1. Background
Given a matrix $\mathbf{A}\in\mathbb{R}^{M\times N}$ with $M\le N$ and $\mathbf{A} \mathbf{A}^\top =\mathbf{I}_M$, I study some properties of $\mathbf{A}^\top \mathbf{A}$. Especially, I found that it always have $M$ eigenvalues close to $1$.
In my experiments, I write the following Python code based on PyTorch framework:
import torch
X = torch.randn(10, 10)
U, S, V = torch.linalg.svd(X)
A = (U @ V)[:5] # create an orthonormal matrix
print(torch.linalg.eigvals(A.t() @ A))
One output is:
tensor([3.0804e-08+0.j, 5.8120e-08+0.j, 2.1118e-10+0.j, 1.0000e+00+0.j, 1.0000e+00+0.j,
1.0000e+00+0.j, 1.0000e+00+0.j, 1.0000e+00+0.j, 4.8640e-08+0.j, 7.6686e-09+0.j])

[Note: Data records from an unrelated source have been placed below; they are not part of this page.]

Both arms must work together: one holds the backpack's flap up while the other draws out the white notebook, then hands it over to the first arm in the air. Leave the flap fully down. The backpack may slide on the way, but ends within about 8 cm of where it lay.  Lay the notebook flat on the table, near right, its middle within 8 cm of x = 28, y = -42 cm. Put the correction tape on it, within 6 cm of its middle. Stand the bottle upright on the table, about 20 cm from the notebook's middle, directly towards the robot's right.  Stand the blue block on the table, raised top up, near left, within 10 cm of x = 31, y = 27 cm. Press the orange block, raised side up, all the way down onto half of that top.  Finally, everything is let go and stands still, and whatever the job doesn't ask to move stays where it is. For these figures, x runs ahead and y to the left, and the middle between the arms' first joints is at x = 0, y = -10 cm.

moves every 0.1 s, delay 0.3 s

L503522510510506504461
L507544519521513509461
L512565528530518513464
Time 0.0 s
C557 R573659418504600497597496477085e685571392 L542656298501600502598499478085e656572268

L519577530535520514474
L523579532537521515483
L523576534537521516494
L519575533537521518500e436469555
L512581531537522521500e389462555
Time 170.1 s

We can see that there are $M=5$ eigenvalues close to $1$.
2. Question
Does always $M$ eigenvalues of $\mathbf{A}^\top \mathbf{A}$ be $1$? How to show that?

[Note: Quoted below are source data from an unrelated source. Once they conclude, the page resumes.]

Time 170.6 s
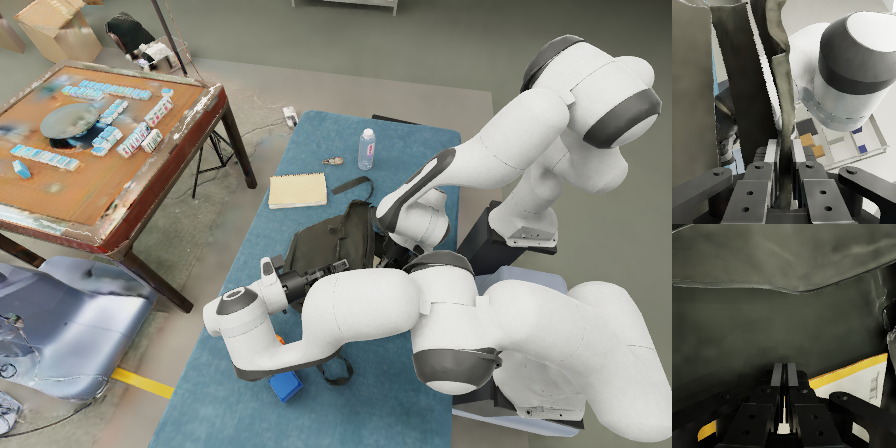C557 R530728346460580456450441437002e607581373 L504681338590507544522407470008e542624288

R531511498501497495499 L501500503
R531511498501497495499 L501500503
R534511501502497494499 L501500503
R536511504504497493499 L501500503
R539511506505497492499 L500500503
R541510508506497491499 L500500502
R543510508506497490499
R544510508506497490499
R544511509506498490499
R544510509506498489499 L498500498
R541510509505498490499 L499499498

Given $A\in\mathbb{R}^{m\times n}$, where $m<n$ and $AA^\top=I_m$, the $n$-by-$n$ matrix $A^\top A$ is of rank $m$, and thus it has $n-m$ zero eigenvalues. At the same time, if we write $$A = \begin{bmatrix}a_1^\top \\ \vdots \\ a_m^\top\end{bmatrix},\ A^\top = \begin{bmatrix}a_1 & \cdots & a_m\end{bmatrix},$$ where $a_i\in\mathbb{R}^n$, then $a_i^\top a_i=1$ and $a_ia_j=0$ for $i\ne j$.
Then $a_i^\top A^\top A a_i = 1$ for all $i=1,\ldots,m$. Thus, the matrix $A^\top A$ has $m$ eigenvalues equal to 1.